There’s definitely a lot of parallels between the mistakes we made towards Russia and some of the magical thinking about China’s development over the last couple of decades, which have led to bad policy. But I’m not sure that totally explains the problems that we are having with Russia at the moment. I think that might both explain, on the one hand, some of the resentment which the Russians have towards Europeans, and it also explains the fact that we’ve ended up putting ourselves in a position where we were easily blackmailed. Because rather than seeing connectivity as a relationship of power, where it mattered who was more dependent on whom, we saw interdependence of something which would create harmony. A lot of European countries have ended up accidentally putting themselves in a position where they are so dependent on Russian gas and hydrocarbons that they can be bullied by the Russians. That is a lesson which many people are learning in other areas as well.

It’s definitely something which came to light during COVID, when it came to the relationship that many countries had with China. Because of the shock of Wolf Warrior Diplomacy, the fear that people had of being overly dependent on China for PPE, for medical components, and real reconsideration of how supply chains should be organized in the future.

Kaiser: Absolutely. Let’s bring this back to China, now that you’ve done so with talking about the COVID outbreak and stuff.

Way back in 2008 when you published, What Does China Think? I love that book. I thought you had made a real effort to expose readers to a different set of voices from Chinese intellectuals than the ones that they’d been used to hearing. It’s been a pet peeve of mine, and I talked about it years and years ago on this show. I felt like…This is still pretty much the case. I don’t think it’s changed that much, books like yours notwithstanding. In media, or in books for lay people, what we’re always exposed to are these Chinese dissidents or critical intellectuals, rather than just more establishment intellectuals. Yes, they have a whole lot more sexy or inspiring views. Ones that are a lot more flattering to our own worldview.

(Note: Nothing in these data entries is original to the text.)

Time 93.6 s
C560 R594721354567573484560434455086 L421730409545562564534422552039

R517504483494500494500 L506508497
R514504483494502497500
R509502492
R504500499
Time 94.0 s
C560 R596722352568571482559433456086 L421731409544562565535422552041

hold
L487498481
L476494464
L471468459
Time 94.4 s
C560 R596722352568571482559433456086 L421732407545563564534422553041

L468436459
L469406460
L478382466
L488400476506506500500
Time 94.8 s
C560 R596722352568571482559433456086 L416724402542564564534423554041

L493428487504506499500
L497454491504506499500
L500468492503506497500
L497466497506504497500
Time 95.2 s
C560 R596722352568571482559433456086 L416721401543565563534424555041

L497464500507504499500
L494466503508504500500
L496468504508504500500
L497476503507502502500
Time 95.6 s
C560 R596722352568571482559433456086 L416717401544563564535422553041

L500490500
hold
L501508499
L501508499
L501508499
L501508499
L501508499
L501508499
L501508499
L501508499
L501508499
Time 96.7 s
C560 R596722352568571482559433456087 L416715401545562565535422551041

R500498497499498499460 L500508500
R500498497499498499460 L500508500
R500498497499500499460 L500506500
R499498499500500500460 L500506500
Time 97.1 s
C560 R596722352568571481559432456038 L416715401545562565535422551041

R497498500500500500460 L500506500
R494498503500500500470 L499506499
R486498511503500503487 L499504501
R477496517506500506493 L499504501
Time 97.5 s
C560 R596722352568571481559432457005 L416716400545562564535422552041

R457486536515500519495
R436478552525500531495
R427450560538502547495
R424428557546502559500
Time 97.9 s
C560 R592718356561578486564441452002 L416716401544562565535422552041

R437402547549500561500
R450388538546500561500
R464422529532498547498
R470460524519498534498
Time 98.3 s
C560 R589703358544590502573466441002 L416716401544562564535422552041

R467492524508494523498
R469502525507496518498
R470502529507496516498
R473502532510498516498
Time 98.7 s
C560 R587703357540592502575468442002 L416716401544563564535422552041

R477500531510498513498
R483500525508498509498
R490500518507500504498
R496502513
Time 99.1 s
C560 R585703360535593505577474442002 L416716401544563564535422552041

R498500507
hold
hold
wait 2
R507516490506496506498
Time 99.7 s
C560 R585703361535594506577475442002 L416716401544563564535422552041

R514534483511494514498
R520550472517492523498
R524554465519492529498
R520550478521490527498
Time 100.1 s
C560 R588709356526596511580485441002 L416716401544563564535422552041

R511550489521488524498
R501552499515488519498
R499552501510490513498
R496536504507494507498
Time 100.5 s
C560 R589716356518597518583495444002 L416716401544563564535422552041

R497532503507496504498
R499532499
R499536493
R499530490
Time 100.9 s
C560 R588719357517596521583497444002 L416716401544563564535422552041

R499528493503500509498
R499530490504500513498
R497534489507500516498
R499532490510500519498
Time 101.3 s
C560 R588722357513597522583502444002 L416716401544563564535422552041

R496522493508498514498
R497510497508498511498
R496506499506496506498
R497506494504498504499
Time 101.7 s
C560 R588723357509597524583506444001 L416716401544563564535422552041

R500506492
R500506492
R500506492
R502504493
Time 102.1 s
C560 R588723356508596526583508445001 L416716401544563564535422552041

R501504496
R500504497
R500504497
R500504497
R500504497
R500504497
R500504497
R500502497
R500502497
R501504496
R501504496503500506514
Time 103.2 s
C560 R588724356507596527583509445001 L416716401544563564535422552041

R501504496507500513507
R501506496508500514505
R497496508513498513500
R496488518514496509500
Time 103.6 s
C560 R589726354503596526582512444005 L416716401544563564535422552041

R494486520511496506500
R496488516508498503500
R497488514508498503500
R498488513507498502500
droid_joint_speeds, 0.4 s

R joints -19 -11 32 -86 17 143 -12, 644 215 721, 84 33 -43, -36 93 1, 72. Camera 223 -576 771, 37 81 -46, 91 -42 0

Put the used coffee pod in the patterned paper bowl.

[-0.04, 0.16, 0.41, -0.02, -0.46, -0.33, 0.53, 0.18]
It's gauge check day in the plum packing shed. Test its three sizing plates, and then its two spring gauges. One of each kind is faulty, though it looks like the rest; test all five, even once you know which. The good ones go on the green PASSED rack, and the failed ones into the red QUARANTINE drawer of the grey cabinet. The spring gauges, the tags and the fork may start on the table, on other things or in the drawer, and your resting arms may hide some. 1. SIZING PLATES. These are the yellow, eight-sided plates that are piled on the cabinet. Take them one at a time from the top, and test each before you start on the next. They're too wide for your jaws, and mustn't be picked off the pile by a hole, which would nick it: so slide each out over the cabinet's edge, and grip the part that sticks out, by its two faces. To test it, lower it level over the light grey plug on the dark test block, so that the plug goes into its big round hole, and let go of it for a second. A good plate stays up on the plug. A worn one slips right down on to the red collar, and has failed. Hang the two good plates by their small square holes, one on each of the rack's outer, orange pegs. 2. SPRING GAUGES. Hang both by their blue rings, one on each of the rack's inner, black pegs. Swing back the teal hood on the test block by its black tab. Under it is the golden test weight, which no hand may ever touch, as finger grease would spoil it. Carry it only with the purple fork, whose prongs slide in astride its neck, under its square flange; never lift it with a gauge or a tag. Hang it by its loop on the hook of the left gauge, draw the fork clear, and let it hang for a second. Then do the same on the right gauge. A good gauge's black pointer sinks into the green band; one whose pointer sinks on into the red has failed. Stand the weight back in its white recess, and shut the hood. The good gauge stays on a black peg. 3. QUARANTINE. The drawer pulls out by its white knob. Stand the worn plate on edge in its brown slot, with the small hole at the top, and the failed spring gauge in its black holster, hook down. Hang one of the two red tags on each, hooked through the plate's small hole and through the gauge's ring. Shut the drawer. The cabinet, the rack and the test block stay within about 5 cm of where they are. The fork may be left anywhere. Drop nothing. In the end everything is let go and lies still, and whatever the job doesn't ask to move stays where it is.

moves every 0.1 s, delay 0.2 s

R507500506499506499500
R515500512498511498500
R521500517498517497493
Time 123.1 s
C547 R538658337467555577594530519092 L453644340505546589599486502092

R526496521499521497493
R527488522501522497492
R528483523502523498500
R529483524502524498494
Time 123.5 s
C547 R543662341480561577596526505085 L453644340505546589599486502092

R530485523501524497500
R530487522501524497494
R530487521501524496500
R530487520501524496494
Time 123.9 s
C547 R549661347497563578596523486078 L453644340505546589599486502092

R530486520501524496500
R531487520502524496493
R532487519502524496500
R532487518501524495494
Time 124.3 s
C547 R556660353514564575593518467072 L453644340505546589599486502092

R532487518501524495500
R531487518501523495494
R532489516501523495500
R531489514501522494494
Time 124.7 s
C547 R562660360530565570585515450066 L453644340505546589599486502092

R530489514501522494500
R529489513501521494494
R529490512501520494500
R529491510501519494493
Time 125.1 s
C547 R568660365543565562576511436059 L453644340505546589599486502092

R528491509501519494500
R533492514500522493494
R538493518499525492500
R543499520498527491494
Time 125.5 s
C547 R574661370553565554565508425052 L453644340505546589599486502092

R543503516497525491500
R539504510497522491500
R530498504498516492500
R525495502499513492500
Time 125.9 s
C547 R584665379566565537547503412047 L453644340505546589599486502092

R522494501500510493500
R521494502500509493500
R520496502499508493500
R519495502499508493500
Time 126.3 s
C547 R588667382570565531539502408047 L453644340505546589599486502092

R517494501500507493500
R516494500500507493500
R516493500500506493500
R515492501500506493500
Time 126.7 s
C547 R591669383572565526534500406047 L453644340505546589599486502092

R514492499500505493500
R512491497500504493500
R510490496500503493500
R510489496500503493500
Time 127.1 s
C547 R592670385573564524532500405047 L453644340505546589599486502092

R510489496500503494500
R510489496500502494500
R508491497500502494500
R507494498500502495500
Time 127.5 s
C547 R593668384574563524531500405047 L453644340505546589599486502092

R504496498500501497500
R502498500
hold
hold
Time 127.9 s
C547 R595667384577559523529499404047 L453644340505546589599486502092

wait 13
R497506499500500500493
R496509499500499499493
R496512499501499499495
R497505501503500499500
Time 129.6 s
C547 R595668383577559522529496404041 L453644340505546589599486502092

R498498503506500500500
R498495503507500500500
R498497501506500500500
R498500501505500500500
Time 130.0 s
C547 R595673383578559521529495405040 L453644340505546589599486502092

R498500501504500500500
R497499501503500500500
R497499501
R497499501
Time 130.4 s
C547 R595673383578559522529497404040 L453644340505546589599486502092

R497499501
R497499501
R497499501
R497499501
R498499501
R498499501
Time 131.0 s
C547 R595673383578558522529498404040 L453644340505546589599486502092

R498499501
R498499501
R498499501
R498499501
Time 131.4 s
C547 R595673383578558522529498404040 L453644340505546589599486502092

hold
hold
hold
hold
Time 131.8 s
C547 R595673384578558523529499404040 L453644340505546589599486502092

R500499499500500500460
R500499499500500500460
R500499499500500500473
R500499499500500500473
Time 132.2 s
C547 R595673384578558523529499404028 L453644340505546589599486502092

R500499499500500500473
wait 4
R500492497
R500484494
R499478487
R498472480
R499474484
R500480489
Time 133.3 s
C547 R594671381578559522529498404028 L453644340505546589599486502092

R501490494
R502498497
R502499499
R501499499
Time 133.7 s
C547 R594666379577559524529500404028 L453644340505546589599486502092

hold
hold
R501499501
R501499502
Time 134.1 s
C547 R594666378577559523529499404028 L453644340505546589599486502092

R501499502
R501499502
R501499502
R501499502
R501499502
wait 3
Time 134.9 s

But when establishment views are presented at all, they just come in the form of these really turgid and comically dogmatic party ideologues. We usually don’t hear from the more mainstream ones. Unless you’re reading Tim Cheek’s academic work, which is really great and I highly recommend or reading the great website by David Ownby, Reading The Chinese Dream, which is something I think a lot of our listeners are already doing. You’re not likely to know much about what these establishment intellectuals really think. This generates a disconnect that leaves people puzzled as to why any reasonable person might support the party. Why aren’t they just storming the barricades and rising up? It’s that, “Why don’t you hate your government as much as I think you should,” thinking. Jude Blanchette though, he said it really well. He said that we needed to hear from the David Brooks of China. Sorry, David, if you’re listening. Really, an almost bland mainstream establishment intellectual, who represents the quotidian views.

Anyway, I thought your book was a really good corrective to that. It strikes me though that the Chinese voices that you emphasize this time are decidedly more hawkish. There’s no doubt in my mind that those more hawkish voices are more in the ascent than they were back in 2008, when you published What Does China Think? I don’t think you’re wrong to do that. They probably do capture the zeitgeist a little better. But do you worry that you’ll leave readers with maybe too strong of an impression of China, having now embraced this confrontational posture? I don’t feel like that’s entirely settled yet.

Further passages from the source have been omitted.